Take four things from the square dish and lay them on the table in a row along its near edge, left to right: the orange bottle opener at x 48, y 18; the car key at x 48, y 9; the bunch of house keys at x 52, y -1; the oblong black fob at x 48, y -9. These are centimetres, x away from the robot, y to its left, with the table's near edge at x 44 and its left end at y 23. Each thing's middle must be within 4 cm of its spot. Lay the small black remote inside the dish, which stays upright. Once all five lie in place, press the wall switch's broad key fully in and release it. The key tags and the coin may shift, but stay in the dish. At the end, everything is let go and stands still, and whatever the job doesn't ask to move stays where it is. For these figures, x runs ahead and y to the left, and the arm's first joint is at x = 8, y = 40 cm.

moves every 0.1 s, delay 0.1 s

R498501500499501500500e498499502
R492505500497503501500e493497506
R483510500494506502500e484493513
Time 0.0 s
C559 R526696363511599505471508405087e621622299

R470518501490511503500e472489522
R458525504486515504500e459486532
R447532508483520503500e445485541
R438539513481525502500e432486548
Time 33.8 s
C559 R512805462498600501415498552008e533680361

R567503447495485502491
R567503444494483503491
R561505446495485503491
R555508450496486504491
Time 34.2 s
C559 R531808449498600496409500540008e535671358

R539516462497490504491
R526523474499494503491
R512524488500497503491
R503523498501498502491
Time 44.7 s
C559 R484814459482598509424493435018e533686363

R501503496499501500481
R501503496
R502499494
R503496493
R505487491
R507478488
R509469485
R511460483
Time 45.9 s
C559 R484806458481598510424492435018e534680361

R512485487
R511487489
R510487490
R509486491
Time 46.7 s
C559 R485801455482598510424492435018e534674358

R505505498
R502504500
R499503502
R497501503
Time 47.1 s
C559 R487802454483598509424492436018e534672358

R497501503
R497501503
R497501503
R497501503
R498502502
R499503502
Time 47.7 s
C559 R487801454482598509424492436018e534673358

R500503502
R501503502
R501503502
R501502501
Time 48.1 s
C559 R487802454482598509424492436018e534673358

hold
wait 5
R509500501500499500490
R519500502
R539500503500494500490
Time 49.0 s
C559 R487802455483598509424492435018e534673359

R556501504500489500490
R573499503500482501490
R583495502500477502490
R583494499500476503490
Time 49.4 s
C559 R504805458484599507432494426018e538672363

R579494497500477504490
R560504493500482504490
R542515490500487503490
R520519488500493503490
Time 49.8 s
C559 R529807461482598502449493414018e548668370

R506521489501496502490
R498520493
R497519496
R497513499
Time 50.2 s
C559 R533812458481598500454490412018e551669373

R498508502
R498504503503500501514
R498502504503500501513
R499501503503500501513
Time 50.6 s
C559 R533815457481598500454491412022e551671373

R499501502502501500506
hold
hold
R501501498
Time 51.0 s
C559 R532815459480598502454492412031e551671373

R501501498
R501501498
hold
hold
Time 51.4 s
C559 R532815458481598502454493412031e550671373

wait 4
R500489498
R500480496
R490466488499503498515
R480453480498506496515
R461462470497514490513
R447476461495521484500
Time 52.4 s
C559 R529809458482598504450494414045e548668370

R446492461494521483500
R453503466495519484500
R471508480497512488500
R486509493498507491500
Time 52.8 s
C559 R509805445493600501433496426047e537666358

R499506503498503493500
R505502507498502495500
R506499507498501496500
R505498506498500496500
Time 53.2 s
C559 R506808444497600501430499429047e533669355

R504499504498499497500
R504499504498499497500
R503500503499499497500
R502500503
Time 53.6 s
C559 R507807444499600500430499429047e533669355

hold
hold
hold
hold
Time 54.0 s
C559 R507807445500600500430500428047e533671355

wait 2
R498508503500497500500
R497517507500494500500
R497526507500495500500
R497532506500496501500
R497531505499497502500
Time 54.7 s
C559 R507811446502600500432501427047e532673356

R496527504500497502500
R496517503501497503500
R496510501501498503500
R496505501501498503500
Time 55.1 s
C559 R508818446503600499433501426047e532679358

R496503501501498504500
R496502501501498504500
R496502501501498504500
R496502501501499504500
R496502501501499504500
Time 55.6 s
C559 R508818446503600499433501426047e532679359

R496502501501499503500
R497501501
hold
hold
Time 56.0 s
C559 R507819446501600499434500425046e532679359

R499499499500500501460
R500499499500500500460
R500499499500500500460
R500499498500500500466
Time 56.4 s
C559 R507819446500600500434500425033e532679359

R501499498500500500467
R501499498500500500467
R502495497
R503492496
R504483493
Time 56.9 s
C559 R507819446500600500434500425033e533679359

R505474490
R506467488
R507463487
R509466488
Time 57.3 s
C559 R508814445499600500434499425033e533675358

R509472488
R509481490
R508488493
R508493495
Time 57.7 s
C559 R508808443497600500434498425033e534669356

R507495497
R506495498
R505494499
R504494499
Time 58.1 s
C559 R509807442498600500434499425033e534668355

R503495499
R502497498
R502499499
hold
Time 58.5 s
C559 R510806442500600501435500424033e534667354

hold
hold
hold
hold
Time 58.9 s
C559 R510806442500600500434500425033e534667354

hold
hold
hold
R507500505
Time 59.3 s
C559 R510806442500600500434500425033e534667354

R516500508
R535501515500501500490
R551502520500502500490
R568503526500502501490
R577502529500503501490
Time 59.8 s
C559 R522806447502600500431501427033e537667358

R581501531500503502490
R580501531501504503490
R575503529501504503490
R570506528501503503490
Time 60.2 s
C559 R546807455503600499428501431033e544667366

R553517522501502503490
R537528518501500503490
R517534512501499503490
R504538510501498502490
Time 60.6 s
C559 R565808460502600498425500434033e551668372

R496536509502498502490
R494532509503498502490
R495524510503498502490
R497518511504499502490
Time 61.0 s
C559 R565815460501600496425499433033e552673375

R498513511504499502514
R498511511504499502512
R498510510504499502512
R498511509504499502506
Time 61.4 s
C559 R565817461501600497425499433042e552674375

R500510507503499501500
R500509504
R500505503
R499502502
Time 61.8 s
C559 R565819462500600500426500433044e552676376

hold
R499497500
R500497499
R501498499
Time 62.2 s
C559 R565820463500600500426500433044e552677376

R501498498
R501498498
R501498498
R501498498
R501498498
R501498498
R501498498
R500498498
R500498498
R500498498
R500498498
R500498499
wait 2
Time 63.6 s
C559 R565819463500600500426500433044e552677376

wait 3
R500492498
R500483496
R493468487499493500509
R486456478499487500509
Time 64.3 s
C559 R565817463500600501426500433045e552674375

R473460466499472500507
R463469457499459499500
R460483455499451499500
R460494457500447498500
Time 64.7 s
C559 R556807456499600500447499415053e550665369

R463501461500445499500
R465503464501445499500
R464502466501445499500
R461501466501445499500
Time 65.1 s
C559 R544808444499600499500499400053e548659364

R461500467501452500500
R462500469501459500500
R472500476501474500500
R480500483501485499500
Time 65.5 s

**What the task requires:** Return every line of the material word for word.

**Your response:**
Take four things from the square dish and lay them on the table in a row along its near edge, left to right: the orange bottle opener at x 48, y 18; the car key at x 48, y 9; the bunch of house keys at x 52, y -1; the oblong black fob at x 48, y -9. These are centimetres, x away from the robot, y to its left, with the table's near edge at x 44 and its left end at y 23. Each thing's middle must be within 4 cm of its spot. Lay the small black remote inside the dish, which stays upright. Once all five lie in place, press the wall switch's broad key fully in and release it. The key tags and the coin may shift, but stay in the dish. At the end, everything is let go and stands still, and whatever the job doesn't ask to move stays where it is. For these figures, x runs ahead and y to the left, and the arm's first joint is at x = 8, y = 40 cm.

moves every 0.1 s, delay 0.1 s

R498501500499501500500e498499502
R492505500497503501500e493497506
R483510500494506502500e484493513
Time 0.0 s
C559 R526696363511599505471508405087e621622299

R470518501490511503500e472489522
R458525504486515504500e459486532
R447532508483520503500e445485541
R438539513481525502500e432486548
Time 33.8 s
C559 R512805462498600501415498552008e533680361

R567503447495485502491
R567503444494483503491
R561505446495485503491
R555508450496486504491
Time 34.2 s
C559 R531808449498600496409500540008e535671358

R539516462497490504491
R526523474499494503491
R512524488500497503491
R503523498501498502491
Time 44.7 s
C559 R484814459482598509424493435018e533686363

R501503496499501500481
R501503496
R502499494
R503496493
R505487491
R507478488
R509469485
R511460483
Time 45.9 s
C559 R484806458481598510424492435018e534680361

R512485487
R511487489
R510487490
R509486491
Time 46.7 s
C559 R485801455482598510424492435018e534674358

R505505498
R502504500
R499503502
R497501503
Time 47.1 s
C559 R487802454483598509424492436018e534672358

R497501503
R497501503
R497501503
R497501503
R498502502
R499503502
Time 47.7 s
C559 R487801454482598509424492436018e534673358

R500503502
R501503502
R501503502
R501502501
Time 48.1 s
C559 R487802454482598509424492436018e534673358

hold
wait 5
R509500501500499500490
R519500502
R539500503500494500490
Time 49.0 s
C559 R487802455483598509424492435018e534673359

R556501504500489500490
R573499503500482501490
R583495502500477502490
R583494499500476503490
Time 49.4 s
C559 R504805458484599507432494426018e538672363

R579494497500477504490
R560504493500482504490
R542515490500487503490
R520519488500493503490
Time 49.8 s
C559 R529807461482598502449493414018e548668370

R506521489501496502490
R498520493
R497519496
R497513499
Time 50.2 s
C559 R533812458481598500454490412018e551669373

R498508502
R498504503503500501514
R498502504503500501513
R499501503503500501513
Time 50.6 s
C559 R533815457481598500454491412022e551671373

R499501502502501500506
hold
hold
R501501498
Time 51.0 s
C559 R532815459480598502454492412031e551671373

R501501498
R501501498
hold
hold
Time 51.4 s
C559 R532815458481598502454493412031e550671373

wait 4
R500489498
R500480496
R490466488499503498515
R480453480498506496515
R461462470497514490513
R447476461495521484500
Time 52.4 s
C559 R529809458482598504450494414045e548668370

R446492461494521483500
R453503466495519484500
R471508480497512488500
R486509493498507491500
Time 52.8 s
C559 R509805445493600501433496426047e537666358

R499506503498503493500
R505502507498502495500
R506499507498501496500
R505498506498500496500
Time 53.2 s
C559 R506808444497600501430499429047e533669355

R504499504498499497500
R504499504498499497500
R503500503499499497500
R502500503
Time 53.6 s
C559 R507807444499600500430499429047e533669355

hold
hold
hold
hold
Time 54.0 s
C559 R507807445500600500430500428047e533671355

wait 2
R498508503500497500500
R497517507500494500500
R497526507500495500500
R497532506500496501500
R497531505499497502500
Time 54.7 s
C559 R507811446502600500432501427047e532673356

R496527504500497502500
R496517503501497503500
R496510501501498503500
R496505501501498503500
Time 55.1 s
C559 R508818446503600499433501426047e532679358

R496503501501498504500
R496502501501498504500
R496502501501498504500
R496502501501499504500
R496502501501499504500
Time 55.6 s
C559 R508818446503600499433501426047e532679359

R496502501501499503500
R497501501
hold
hold
Time 56.0 s
C559 R507819446501600499434500425046e532679359

R499499499500500501460
R500499499500500500460
R500499499500500500460
R500499498500500500466
Time 56.4 s
C559 R507819446500600500434500425033e532679359

R501499498500500500467
R501499498500500500467
R502495497
R503492496
R504483493
Time 56.9 s
C559 R507819446500600500434500425033e533679359

R505474490
R506467488
R507463487
R509466488
Time 57.3 s
C559 R508814445499600500434499425033e533675358

R509472488
R509481490
R508488493
R508493495
Time 57.7 s
C559 R508808443497600500434498425033e534669356

R507495497
R506495498
R505494499
R504494499
Time 58.1 s
C559 R509807442498600500434499425033e534668355

R503495499
R502497498
R502499499
hold
Time 58.5 s
C559 R510806442500600501435500424033e534667354

hold
hold
hold
hold
Time 58.9 s
C559 R510806442500600500434500425033e534667354

hold
hold
hold
R507500505
Time 59.3 s
C559 R510806442500600500434500425033e534667354

R516500508
R535501515500501500490
R551502520500502500490
R568503526500502501490
R577502529500503501490
Time 59.8 s
C559 R522806447502600500431501427033e537667358

R581501531500503502490
R580501531501504503490
R575503529501504503490
R570506528501503503490
Time 60.2 s
C559 R546807455503600499428501431033e544667366

R553517522501502503490
R537528518501500503490
R517534512501499503490
R504538510501498502490
Time 60.6 s
C559 R565808460502600498425500434033e551668372

R496536509502498502490
R494532509503498502490
R495524510503498502490
R497518511504499502490
Time 61.0 s
C559 R565815460501600496425499433033e552673375

R498513511504499502514
R498511511504499502512
R498510510504499502512
R498511509504499502506
Time 61.4 s
C559 R565817461501600497425499433042e552674375

R500510507503499501500
R500509504
R500505503
R499502502
Time 61.8 s
C559 R565819462500600500426500433044e552676376

hold
R499497500
R500497499
R501498499
Time 62.2 s
C559 R565820463500600500426500433044e552677376

R501498498
R501498498
R501498498
R501498498
R501498498
R501498498
R501498498
R500498498
R500498498
R500498498
R500498498
R500498499
wait 2
Time 63.6 s
C559 R565819463500600500426500433044e552677376

wait 3
R500492498
R500483496
R493468487499493500509
R486456478499487500509
Time 64.3 s
C559 R565817463500600501426500433045e552674375

R473460466499472500507
R463469457499459499500
R460483455499451499500
R460494457500447498500
Time 64.7 s
C559 R556807456499600500447499415053e550665369

R463501461500445499500
R465503464501445499500
R464502466501445499500
R461501466501445499500
Time 65.1 s
C559 R544808444499600499500499400053e548659364

R461500467501452500500
R462500469501459500500
R472500476501474500500
R480500483501485499500
Time 65.5 s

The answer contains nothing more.